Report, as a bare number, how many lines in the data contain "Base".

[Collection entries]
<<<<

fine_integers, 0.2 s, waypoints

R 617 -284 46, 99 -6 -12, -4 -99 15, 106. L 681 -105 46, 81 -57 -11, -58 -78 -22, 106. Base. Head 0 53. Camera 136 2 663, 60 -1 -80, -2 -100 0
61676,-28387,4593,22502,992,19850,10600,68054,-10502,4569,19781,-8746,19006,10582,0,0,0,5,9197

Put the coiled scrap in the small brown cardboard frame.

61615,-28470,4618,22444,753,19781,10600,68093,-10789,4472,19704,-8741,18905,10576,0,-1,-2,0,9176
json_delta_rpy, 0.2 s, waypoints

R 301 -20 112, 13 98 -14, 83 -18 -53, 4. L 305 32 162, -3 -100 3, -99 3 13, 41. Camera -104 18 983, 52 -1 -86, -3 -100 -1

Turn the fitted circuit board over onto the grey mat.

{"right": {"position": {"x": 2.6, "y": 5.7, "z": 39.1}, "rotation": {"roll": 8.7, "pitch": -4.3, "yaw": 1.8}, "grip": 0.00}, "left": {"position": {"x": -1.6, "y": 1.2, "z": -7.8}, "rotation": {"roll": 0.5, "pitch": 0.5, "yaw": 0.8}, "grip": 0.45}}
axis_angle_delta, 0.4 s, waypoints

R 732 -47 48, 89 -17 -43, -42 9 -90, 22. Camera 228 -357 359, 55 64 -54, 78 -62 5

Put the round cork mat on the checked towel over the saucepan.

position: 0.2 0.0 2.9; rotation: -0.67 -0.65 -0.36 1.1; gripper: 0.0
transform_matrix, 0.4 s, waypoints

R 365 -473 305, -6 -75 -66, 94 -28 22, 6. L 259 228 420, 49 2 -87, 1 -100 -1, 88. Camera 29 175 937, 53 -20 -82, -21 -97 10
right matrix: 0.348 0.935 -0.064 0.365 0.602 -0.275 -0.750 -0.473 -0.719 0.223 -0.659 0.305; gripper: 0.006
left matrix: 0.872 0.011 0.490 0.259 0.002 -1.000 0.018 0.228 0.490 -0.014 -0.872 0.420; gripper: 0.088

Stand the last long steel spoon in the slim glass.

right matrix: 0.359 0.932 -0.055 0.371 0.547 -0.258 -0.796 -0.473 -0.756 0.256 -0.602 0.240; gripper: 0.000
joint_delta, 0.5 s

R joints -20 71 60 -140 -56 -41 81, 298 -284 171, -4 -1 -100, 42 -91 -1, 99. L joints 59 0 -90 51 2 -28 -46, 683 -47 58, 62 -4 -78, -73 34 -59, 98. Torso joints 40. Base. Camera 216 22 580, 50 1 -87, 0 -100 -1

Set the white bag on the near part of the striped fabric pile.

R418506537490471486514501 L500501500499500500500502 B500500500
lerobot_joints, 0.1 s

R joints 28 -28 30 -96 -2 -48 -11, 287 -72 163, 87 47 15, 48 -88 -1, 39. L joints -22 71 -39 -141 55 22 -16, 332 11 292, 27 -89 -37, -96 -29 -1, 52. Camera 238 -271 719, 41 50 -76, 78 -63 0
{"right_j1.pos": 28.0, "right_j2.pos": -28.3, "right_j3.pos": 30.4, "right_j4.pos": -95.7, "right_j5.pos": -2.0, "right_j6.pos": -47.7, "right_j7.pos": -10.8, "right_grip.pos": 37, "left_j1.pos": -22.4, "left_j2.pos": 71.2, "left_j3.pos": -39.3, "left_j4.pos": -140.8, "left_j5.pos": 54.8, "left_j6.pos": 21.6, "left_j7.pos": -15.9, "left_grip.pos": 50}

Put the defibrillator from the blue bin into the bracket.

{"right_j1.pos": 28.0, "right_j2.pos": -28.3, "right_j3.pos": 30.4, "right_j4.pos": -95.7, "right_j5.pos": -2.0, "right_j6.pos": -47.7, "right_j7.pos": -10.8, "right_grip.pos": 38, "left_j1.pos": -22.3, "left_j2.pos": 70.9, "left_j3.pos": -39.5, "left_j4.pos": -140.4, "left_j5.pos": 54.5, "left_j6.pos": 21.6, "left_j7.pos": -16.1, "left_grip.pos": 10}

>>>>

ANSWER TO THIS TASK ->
2